MAJALAH NARASI– Polemik keberadaan SMA Siger yang disebut-sebut sebagai “SMA Hantu” kembali menyeruak. Sekolah yang digagas langsung oleh Wali Kota Bandar Lampung, Eva Dwiana, kini menjadi sorotan publik setelah muncul berbagai kejanggalan, mulai dari status legalitas hingga nasib para guru yang harus bekerja ganda alias double job. Tak heran jika kebijakan ini mendapat julukan miring dari masyarakat: The Killer Policy.
Di balik megahnya narasi pendidikan gratis yang digaungkan pemerintah kota, ternyata sekolah ini menyimpan misteri. Tidak hanya soal siapa sosok di balik yayasan penyelenggara dan bagaimana anggaran operasionalnya dialirkan, tetapi juga terkait honorarium para guru yang hingga kini belum jelas keabsahannya.
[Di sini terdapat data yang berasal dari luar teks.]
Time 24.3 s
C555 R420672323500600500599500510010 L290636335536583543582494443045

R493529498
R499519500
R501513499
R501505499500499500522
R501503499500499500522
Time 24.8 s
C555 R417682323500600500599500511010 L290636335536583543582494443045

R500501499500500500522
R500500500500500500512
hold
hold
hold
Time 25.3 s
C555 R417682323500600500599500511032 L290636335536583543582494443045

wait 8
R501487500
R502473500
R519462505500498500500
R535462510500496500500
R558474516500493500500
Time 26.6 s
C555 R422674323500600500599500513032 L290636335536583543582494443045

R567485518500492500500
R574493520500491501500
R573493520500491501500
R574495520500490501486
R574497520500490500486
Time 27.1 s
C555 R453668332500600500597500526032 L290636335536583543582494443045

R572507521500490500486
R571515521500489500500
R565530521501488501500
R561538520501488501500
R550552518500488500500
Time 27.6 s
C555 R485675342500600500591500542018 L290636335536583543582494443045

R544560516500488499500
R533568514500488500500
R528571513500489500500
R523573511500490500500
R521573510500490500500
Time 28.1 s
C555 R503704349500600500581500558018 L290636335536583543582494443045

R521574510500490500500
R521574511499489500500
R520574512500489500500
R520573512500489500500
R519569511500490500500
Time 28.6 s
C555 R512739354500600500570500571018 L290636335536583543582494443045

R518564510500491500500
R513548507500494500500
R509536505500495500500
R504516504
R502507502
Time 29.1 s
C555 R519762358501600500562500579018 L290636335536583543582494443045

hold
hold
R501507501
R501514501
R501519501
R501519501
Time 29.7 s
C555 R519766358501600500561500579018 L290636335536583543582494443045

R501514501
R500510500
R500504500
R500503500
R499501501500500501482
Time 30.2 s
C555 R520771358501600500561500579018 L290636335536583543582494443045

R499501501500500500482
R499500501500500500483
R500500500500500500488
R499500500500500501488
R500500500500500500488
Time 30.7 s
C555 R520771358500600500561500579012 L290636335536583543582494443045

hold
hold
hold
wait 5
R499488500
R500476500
Dari hasil penelusuran di SMA Siger Bumi Waras dan Gunung Sulah, sejumlah guru mengaku ada yang berasal dari SMP Negeri dan ada pula yang direkrut dari luar. Namun ketika ditanya soal honor, sebagian besar enggan berkomentar. Padahal, informasi yang beredar menyebutkan bahwa pendanaan sekolah ini bersumber dari APBD Kota Bandar Lampung. “Ya begitulah, mas,” ujar salah seorang guru sambil menolak memberikan keterangan lebih jauh, Jumat, 12 September 2025.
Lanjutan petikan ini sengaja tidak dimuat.